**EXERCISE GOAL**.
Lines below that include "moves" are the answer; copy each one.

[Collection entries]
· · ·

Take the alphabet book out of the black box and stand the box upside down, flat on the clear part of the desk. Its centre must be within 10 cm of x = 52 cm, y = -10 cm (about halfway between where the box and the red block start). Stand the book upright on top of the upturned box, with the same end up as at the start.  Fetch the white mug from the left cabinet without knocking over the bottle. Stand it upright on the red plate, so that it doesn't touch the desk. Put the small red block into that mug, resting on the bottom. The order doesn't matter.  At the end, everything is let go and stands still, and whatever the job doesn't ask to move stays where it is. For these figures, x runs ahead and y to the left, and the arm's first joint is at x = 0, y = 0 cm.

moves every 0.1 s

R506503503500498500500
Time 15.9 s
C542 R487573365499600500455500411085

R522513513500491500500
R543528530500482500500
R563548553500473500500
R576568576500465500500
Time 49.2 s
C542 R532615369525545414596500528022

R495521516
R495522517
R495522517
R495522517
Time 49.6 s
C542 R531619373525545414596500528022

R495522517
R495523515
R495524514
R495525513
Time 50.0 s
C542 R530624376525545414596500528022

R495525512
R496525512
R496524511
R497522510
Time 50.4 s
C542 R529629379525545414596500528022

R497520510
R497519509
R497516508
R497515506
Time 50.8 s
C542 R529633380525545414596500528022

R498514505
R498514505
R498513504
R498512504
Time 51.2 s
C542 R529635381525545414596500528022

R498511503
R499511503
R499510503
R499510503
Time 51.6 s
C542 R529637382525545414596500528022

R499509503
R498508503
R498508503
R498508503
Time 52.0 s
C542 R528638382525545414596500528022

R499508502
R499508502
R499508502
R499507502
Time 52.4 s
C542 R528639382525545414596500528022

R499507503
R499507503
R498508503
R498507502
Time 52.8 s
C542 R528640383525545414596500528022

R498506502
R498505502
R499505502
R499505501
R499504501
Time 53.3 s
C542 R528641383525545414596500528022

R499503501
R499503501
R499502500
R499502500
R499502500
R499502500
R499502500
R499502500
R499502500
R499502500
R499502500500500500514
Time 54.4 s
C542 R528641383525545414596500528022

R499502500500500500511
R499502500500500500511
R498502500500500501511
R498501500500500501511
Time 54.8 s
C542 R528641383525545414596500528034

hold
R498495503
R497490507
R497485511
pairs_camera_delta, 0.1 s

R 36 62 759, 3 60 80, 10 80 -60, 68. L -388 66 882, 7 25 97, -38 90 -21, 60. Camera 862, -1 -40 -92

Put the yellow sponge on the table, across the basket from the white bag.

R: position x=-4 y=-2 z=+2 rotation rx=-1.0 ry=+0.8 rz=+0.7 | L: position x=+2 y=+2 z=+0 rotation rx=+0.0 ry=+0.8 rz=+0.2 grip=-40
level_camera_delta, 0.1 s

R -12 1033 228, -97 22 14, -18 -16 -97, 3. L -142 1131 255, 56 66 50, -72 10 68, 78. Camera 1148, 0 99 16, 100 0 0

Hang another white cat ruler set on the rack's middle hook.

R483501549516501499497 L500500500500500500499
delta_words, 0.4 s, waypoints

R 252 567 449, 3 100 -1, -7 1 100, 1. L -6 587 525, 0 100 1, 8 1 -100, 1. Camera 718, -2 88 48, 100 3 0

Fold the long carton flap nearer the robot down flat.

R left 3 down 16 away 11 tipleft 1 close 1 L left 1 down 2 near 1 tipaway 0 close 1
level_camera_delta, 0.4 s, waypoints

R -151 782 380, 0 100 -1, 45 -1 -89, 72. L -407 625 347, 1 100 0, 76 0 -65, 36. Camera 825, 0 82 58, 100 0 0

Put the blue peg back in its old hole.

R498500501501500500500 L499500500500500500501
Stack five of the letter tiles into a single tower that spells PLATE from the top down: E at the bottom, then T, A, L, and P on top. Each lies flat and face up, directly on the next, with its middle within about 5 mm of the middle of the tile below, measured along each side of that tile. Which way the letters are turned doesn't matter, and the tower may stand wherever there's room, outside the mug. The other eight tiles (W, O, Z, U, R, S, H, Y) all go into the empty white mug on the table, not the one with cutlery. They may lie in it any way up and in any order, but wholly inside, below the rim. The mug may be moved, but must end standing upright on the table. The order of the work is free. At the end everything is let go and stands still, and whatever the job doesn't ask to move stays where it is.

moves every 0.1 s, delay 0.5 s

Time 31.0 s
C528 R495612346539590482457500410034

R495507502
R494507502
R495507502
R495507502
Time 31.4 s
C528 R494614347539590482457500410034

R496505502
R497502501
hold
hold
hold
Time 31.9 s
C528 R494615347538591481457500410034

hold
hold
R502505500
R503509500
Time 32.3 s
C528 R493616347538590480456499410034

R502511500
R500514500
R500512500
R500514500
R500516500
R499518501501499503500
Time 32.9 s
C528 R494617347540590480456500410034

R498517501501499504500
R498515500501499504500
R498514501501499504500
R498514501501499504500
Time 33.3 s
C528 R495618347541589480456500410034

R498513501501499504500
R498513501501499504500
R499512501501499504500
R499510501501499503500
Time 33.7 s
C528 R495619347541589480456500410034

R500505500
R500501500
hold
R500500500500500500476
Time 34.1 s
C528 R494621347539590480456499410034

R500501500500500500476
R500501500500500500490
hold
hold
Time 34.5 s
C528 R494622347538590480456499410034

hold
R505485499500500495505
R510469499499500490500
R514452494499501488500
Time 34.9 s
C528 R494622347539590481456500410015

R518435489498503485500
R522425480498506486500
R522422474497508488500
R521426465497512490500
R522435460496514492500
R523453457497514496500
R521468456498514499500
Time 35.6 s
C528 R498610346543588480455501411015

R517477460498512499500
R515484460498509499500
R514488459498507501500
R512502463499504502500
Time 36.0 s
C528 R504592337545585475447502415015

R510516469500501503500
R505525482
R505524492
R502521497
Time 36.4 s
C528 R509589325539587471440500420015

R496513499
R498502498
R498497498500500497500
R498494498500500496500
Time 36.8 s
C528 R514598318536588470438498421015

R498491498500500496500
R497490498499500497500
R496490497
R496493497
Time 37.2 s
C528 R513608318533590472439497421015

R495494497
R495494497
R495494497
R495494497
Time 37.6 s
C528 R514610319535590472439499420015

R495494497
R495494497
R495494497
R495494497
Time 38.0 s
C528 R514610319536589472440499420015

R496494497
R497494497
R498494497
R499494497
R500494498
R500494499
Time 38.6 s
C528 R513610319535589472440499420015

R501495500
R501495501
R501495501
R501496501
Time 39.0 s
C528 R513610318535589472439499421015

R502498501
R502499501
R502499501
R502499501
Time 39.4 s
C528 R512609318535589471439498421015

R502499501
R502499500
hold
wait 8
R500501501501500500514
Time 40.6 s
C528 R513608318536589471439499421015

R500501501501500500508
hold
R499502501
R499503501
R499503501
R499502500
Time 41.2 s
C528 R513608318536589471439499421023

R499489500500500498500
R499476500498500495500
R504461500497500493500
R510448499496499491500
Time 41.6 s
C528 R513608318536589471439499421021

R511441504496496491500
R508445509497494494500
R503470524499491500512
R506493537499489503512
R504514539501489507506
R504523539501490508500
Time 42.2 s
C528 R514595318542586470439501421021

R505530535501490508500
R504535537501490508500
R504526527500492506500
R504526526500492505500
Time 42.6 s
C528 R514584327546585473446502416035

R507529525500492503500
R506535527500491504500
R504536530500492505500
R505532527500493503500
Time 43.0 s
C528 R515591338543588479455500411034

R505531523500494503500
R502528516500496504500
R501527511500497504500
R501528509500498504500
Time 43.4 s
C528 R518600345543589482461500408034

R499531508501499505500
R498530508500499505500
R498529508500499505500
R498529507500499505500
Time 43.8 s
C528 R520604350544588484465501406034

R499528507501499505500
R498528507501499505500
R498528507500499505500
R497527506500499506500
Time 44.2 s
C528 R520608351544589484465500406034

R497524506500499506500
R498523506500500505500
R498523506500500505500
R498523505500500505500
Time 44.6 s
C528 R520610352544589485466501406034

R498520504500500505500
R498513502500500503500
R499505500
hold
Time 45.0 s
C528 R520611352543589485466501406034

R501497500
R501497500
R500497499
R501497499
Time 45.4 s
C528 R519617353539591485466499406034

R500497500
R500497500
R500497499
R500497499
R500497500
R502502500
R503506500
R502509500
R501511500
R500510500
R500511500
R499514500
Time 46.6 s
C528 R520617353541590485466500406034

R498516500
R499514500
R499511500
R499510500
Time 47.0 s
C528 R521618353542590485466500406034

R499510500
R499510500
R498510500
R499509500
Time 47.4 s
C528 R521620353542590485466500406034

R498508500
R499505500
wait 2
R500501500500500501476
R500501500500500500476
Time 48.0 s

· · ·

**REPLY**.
moves every 0.1 s
moves every 0.1 s, delay 0.5 s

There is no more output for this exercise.